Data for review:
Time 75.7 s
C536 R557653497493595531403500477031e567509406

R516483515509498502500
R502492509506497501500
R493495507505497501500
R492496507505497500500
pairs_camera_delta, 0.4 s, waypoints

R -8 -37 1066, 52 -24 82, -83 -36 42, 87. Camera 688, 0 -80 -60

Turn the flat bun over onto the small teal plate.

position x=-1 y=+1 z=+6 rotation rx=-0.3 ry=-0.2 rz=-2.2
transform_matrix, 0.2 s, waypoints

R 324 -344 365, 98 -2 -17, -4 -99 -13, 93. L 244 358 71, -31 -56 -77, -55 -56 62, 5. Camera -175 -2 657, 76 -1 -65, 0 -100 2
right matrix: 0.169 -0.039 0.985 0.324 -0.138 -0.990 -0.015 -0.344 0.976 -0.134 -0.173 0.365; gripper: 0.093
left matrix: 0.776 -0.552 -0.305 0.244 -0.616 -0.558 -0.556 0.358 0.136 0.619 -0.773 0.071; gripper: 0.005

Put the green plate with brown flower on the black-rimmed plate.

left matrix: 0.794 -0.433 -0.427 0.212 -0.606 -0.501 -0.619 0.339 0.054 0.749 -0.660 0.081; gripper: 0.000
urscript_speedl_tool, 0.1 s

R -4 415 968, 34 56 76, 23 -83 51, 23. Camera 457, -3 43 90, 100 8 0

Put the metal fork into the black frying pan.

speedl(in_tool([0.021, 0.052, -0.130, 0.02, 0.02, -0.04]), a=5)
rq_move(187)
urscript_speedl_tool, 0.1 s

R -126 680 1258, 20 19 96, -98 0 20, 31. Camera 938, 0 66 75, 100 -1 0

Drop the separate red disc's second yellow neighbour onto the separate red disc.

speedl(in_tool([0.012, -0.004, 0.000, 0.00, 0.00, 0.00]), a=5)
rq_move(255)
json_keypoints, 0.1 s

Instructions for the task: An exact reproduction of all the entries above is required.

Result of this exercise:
Time 75.7 s
C536 R557653497493595531403500477031e567509406

R516483515509498502500
R502492509506497501500
R493495507505497501500
R492496507505497500500
pairs_camera_delta, 0.4 s, waypoints

R -8 -37 1066, 52 -24 82, -83 -36 42, 87. Camera 688, 0 -80 -60

Turn the flat bun over onto the small teal plate.

position x=-1 y=+1 z=+6 rotation rx=-0.3 ry=-0.2 rz=-2.2
transform_matrix, 0.2 s, waypoints

R 324 -344 365, 98 -2 -17, -4 -99 -13, 93. L 244 358 71, -31 -56 -77, -55 -56 62, 5. Camera -175 -2 657, 76 -1 -65, 0 -100 2
right matrix: 0.169 -0.039 0.985 0.324 -0.138 -0.990 -0.015 -0.344 0.976 -0.134 -0.173 0.365; gripper: 0.093
left matrix: 0.776 -0.552 -0.305 0.244 -0.616 -0.558 -0.556 0.358 0.136 0.619 -0.773 0.071; gripper: 0.005

Put the green plate with brown flower on the black-rimmed plate.

left matrix: 0.794 -0.433 -0.427 0.212 -0.606 -0.501 -0.619 0.339 0.054 0.749 -0.660 0.081; gripper: 0.000
urscript_speedl_tool, 0.1 s

R -4 415 968, 34 56 76, 23 -83 51, 23. Camera 457, -3 43 90, 100 8 0

Put the metal fork into the black frying pan.

speedl(in_tool([0.021, 0.052, -0.130, 0.02, 0.02, -0.04]), a=5)
rq_move(187)
urscript_speedl_tool, 0.1 s

R -126 680 1258, 20 19 96, -98 0 20, 31. Camera 938, 0 66 75, 100 -1 0

Drop the separate red disc's second yellow neighbour onto the separate red disc.

speedl(in_tool([0.012, -0.004, 0.000, 0.00, 0.00, 0.00]), a=5)
rq_move(255)
json_keypoints, 0.1 s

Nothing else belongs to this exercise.